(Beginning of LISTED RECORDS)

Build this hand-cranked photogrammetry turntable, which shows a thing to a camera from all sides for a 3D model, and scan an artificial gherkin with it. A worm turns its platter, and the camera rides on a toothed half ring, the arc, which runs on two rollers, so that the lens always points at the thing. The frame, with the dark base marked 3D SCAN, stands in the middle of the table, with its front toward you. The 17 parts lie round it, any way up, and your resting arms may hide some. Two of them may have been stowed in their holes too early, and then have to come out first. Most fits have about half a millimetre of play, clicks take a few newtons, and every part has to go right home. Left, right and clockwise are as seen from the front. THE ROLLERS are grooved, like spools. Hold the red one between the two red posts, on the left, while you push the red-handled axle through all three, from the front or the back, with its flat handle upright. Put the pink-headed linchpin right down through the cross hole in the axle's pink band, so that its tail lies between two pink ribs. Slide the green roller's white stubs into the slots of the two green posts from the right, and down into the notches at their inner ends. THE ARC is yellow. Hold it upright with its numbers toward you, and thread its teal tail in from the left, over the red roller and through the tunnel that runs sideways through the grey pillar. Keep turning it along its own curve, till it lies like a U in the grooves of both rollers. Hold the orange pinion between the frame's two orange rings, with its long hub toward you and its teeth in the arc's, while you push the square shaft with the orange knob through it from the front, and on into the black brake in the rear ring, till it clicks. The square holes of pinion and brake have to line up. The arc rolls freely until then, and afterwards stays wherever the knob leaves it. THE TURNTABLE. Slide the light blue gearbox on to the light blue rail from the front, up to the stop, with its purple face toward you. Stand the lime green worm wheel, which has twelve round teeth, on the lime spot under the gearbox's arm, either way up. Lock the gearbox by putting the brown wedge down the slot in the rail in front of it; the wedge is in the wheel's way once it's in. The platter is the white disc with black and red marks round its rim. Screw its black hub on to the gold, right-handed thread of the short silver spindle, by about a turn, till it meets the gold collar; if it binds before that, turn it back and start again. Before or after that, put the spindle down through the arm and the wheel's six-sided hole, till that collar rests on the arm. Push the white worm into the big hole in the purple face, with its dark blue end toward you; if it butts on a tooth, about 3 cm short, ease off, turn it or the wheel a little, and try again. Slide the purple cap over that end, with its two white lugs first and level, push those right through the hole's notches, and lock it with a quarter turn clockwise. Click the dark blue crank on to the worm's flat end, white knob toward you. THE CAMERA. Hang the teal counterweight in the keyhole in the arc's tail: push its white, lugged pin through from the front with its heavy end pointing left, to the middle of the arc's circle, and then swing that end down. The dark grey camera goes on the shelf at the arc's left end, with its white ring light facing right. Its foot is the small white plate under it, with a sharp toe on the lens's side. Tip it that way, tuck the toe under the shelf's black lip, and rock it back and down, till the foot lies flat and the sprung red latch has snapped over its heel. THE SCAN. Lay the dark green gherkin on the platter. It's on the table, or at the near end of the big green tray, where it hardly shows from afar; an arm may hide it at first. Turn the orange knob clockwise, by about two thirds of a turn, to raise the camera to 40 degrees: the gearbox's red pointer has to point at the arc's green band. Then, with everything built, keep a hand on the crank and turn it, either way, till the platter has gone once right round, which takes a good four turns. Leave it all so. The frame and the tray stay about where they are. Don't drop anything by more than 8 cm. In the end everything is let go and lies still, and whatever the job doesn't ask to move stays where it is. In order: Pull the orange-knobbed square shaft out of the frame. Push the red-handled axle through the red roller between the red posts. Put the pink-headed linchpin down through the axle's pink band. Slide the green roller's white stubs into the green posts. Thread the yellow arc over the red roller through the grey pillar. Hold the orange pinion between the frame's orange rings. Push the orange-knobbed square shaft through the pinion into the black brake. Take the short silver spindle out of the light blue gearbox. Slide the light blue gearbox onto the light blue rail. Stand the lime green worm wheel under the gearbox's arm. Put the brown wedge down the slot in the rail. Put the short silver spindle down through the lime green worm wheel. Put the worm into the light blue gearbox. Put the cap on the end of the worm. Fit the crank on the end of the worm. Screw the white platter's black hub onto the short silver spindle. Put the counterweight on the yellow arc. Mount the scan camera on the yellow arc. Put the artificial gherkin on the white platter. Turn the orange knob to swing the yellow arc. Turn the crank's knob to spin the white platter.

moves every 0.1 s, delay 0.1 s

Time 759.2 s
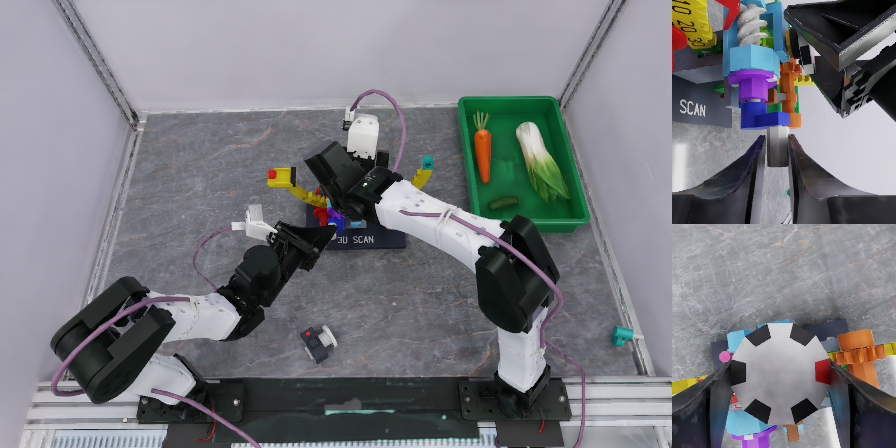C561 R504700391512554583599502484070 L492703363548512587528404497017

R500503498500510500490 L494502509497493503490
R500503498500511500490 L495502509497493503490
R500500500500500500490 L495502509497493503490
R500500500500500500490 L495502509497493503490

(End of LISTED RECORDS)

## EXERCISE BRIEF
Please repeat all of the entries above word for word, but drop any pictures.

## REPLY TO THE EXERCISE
Build this hand-cranked photogrammetry turntable, which shows a thing to a camera from all sides for a 3D model, and scan an artificial gherkin with it. A worm turns its platter, and the camera rides on a toothed half ring, the arc, which runs on two rollers, so that the lens always points at the thing. The frame, with the dark base marked 3D SCAN, stands in the middle of the table, with its front toward you. The 17 parts lie round it, any way up, and your resting arms may hide some. Two of them may have been stowed in their holes too early, and then have to come out first. Most fits have about half a millimetre of play, clicks take a few newtons, and every part has to go right home. Left, right and clockwise are as seen from the front. THE ROLLERS are grooved, like spools. Hold the red one between the two red posts, on the left, while you push the red-handled axle through all three, from the front or the back, with its flat handle upright. Put the pink-headed linchpin right down through the cross hole in the axle's pink band, so that its tail lies between two pink ribs. Slide the green roller's white stubs into the slots of the two green posts from the right, and down into the notches at their inner ends. THE ARC is yellow. Hold it upright with its numbers toward you, and thread its teal tail in from the left, over the red roller and through the tunnel that runs sideways through the grey pillar. Keep turning it along its own curve, till it lies like a U in the grooves of both rollers. Hold the orange pinion between the frame's two orange rings, with its long hub toward you and its teeth in the arc's, while you push the square shaft with the orange knob through it from the front, and on into the black brake in the rear ring, till it clicks. The square holes of pinion and brake have to line up. The arc rolls freely until then, and afterwards stays wherever the knob leaves it. THE TURNTABLE. Slide the light blue gearbox on to the light blue rail from the front, up to the stop, with its purple face toward you. Stand the lime green worm wheel, which has twelve round teeth, on the lime spot under the gearbox's arm, either way up. Lock the gearbox by putting the brown wedge down the slot in the rail in front of it; the wedge is in the wheel's way once it's in. The platter is the white disc with black and red marks round its rim. Screw its black hub on to the gold, right-handed thread of the short silver spindle, by about a turn, till it meets the gold collar; if it binds before that, turn it back and start again. Before or after that, put the spindle down through the arm and the wheel's six-sided hole, till that collar rests on the arm. Push the white worm into the big hole in the purple face, with its dark blue end toward you; if it butts on a tooth, about 3 cm short, ease off, turn it or the wheel a little, and try again. Slide the purple cap over that end, with its two white lugs first and level, push those right through the hole's notches, and lock it with a quarter turn clockwise. Click the dark blue crank on to the worm's flat end, white knob toward you. THE CAMERA. Hang the teal counterweight in the keyhole in the arc's tail: push its white, lugged pin through from the front with its heavy end pointing left, to the middle of the arc's circle, and then swing that end down. The dark grey camera goes on the shelf at the arc's left end, with its white ring light facing right. Its foot is the small white plate under it, with a sharp toe on the lens's side. Tip it that way, tuck the toe under the shelf's black lip, and rock it back and down, till the foot lies flat and the sprung red latch has snapped over its heel. THE SCAN. Lay the dark green gherkin on the platter. It's on the table, or at the near end of the big green tray, where it hardly shows from afar; an arm may hide it at first. Turn the orange knob clockwise, by about two thirds of a turn, to raise the camera to 40 degrees: the gearbox's red pointer has to point at the arc's green band. Then, with everything built, keep a hand on the crank and turn it, either way, till the platter has gone once right round, which takes a good four turns. Leave it all so. The frame and the tray stay about where they are. Don't drop anything by more than 8 cm. In the end everything is let go and lies still, and whatever the job doesn't ask to move stays where it is. In order: Pull the orange-knobbed square shaft out of the frame. Push the red-handled axle through the red roller between the red posts. Put the pink-headed linchpin down through the axle's pink band. Slide the green roller's white stubs into the green posts. Thread the yellow arc over the red roller through the grey pillar. Hold the orange pinion between the frame's orange rings. Push the orange-knobbed square shaft through the pinion into the black brake. Take the short silver spindle out of the light blue gearbox. Slide the light blue gearbox onto the light blue rail. Stand the lime green worm wheel under the gearbox's arm. Put the brown wedge down the slot in the rail. Put the short silver spindle down through the lime green worm wheel. Put the worm into the light blue gearbox. Put the cap on the end of the worm. Fit the crank on the end of the worm. Screw the white platter's black hub onto the short silver spindle. Put the counterweight on the yellow arc. Mount the scan camera on the yellow arc. Put the artificial gherkin on the white platter. Turn the orange knob to swing the yellow arc. Turn the crank's knob to spin the white platter.

moves every 0.1 s, delay 0.1 s

Time 759.2 s
C561 R504700391512554583599502484070 L492703363548512587528404497017

R500503498500510500490 L494502509497493503490
R500503498500511500490 L495502509497493503490
R500500500500500500490 L495502509497493503490
R500500500500500500490 L495502509497493503490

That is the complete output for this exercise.